Я поразился: откуда он знает про самогон? Фляжка у меня в кармане, как он ее усмотрел? Но фляжку подал. Он поболтал ее, определил на слух — сколько. Отглотнул. Мне стало не по себе — я Вальке берег, а он хлебает, будто свое! Безногий еще раз отхлебнул, вернул мне фляжку и неожиданно сказал, обращаясь к старику:
— Сало мы твое конфискуем.
— Не имеешь права, — глухо отозвался дед.
— Имею, — со спокойной твердостью произнес безногий. — Я за это право ногами заплатил.
Я опять удивился: откуда он знает, что у деда в мешке сало? Он что, ворожей? В землю на аршин смотрит?
Старик подтянул к себе мешок и настороженно замер, исподлобья смотрел на своего мучителя.
— Изжадился ты, дед. Бога поминаешь всуе, а поделиться с ближним не хочешь, да еще с пострадавшим защитником.
— Изгаляться-то вы все горазды. — Старик беспокойно забегал глазами. — Защитнички! Иде вы, а иде Гитлер! На Волге вон!
— Ты, дед, вражий голос, — с придыхом сказал безногий. — Мы твоего Гитлера попрем еще! Так попрем, что!..
— Попрете… — хмыкнул старик. — Доперли вон до Сталинграду. Песенки пропели «Ежли завтра война, ежли завтра в поход». Чо теперь-то не поете?
Старик злорадно ощерился, а я вдруг увидел, что он и впрямь похож на кулака. Нет, он не просто походил на него, он был им! Такие, как он, и убили моего отца. Подкараулили в степи, когда он ночью возвращался из Бийска домой. Убили да еще измывались над мертвым. Изуродовали. Бабка мне глаза прикрывала, чтобы не видел я отца, когда хоронили его. Но я все равно видел и запомнил.
Безногий побледнел, сцепил скулы и процедил сквозь зубы:
— Песни мы еще будем петь, так и знай, вражий голос! Будем! А пока — плати.
— Чо плати? — не понял дед.
Я тоже не понимал: какая еще плата?
— Я тебе говорил, что гармошкой на пропитанье зарабатываю? Играл я тебе?
Старик молчал, не спуская глаз с безногого.
— Играл — нет?
— Ну, играл.
— Плати! — повелительно повторил безногий.
— Пошто я должон платить? — упирался дед.
— Тогда конфискацию применим, — произнес, как приговор, безногий и катнулся на своей тележке к деду, одним рывком выдернул из его рук мешок и вновь откатился к печке.
— Чо деется!
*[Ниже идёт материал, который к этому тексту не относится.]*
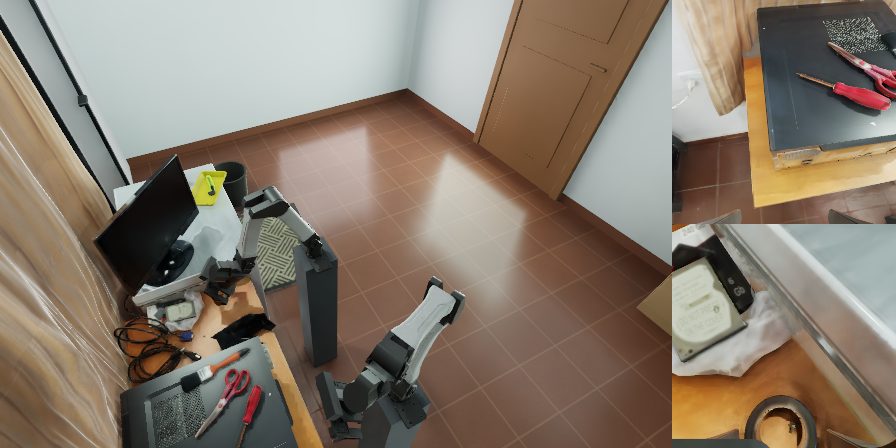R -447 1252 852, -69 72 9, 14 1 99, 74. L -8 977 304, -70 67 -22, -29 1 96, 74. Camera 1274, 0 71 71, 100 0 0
Разбойство! — заныл старик и просительно поглядел на нас с Катей. — Над слабосильным стариком измывается.
— Ничего, ряжка-то вон какая гладкая! Сто лет проживешь, — усмехнулся безногий.
Я не знал, что делать. Катя тоже молча смотрела то на безногого, то на старика. А у меня пропала вдруг к старику жалость и уже не коробило от желания безногого растрясти его. Я понял, что старик — мешочник. Он не вещи на продукты меняет, чтобы с голоду не пухнуть, а, наоборот, еду меняет на вещи, наживается на беде других, мотается по поездам не ради жизни, а ради наживы.
— А вы глядите да запоминайте, что тут у него в «сидоре»! А то распустили сопли!